Ryan was shocked that her fellatio sequence provoked controversy – she got on with the guy! She also wanted to go home early. But it revealed something wider: a strategic inflexibility around sex, a sense that the consequence of the #MeToo movement was outward chastity. “I’ve always found this fascinating, in arguments about sex, consent and abuse, the people who fail to grasp the subtlety of it. Therefore if this is abuse, why isn’t that abuse?” She brings up the equating of certain statements to lyrics in popular music. “They said: ‘Well, how’s that different?’ I thought: ‘How is it alike?’”

She would not have come to London in 2008 had it not been for her then boyfriend. “Everyone said: ‘Don’t go to London, they have rats there.’ And I hated it, because I was immediately broke.”
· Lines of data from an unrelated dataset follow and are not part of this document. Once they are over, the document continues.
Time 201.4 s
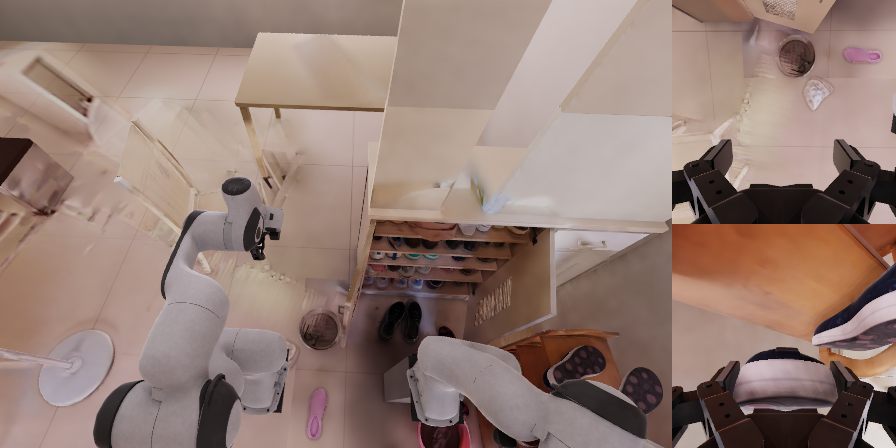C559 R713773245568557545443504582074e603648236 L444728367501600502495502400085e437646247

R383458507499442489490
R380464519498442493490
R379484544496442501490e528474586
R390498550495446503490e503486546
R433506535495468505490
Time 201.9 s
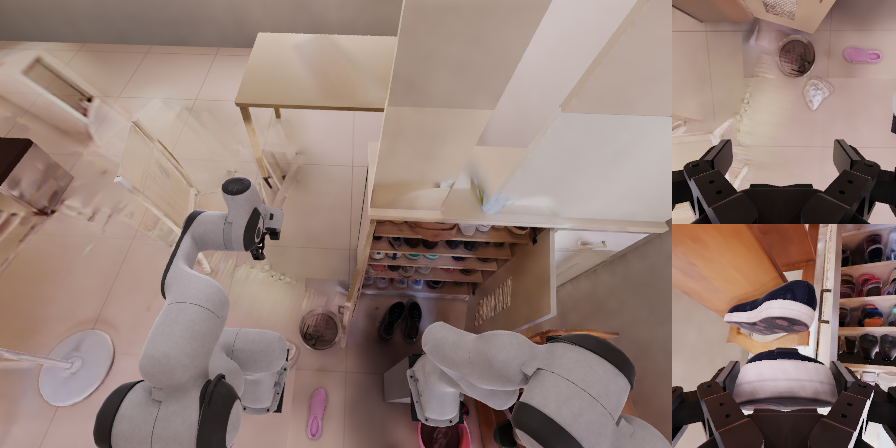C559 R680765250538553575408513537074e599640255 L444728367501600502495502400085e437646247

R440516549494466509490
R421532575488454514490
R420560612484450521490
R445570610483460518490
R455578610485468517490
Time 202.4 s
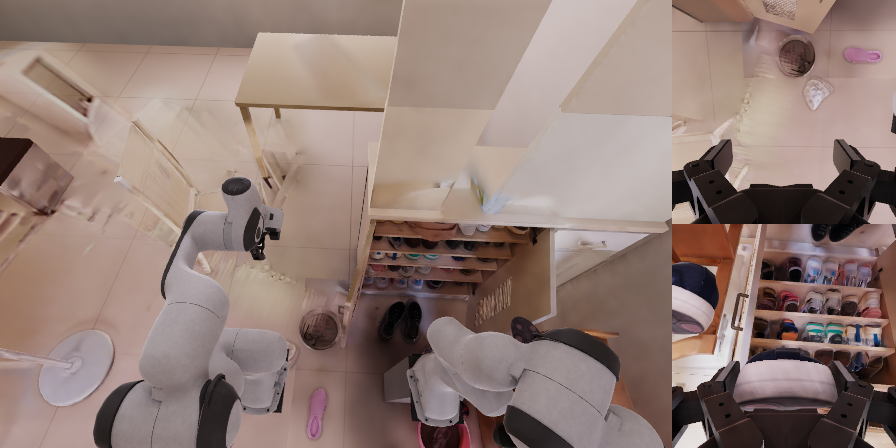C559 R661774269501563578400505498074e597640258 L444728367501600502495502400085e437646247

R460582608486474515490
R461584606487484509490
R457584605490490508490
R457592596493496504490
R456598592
‘I felt confident I had comedy’

She got a job in business, was found to have an autoimmune condition, which can sometimes make it difficult to get pregnant, and at 23, chose to try to have a baby. “When you’re first informed about something – I was quite sick at the time – you go to the darkest possibility. My logic with my boyfriend was, we’ve had so many problems, if we haven’t split up by now, we never will. Now I see how lengthy life is, and how many things can transform. But at 23, I was unaware.” She succeeded in get pregnant and had Violet.

The next bit sounds as high-pressure as a chaotic comedy film. While on parental leave, she would take care of Violet in the day and try to enter comedy in the evening, carrying her daughter with her. She felt from her sales job that she had no problem being convincing, and she had belief in her sharp humor from her time at Hooters; more than that, she says simply, “I knew I had material.” The whole scene was riddled with discrimination – she won a prestigious comedy award in 2008, just over a year after she’d started performing, a prize that was conceived in the context of a ongoing debate about whether women could be funny

John Kim
John Kim

Elara is a passionate poet and storyteller, known for her evocative verses and engaging narratives that capture the human experience.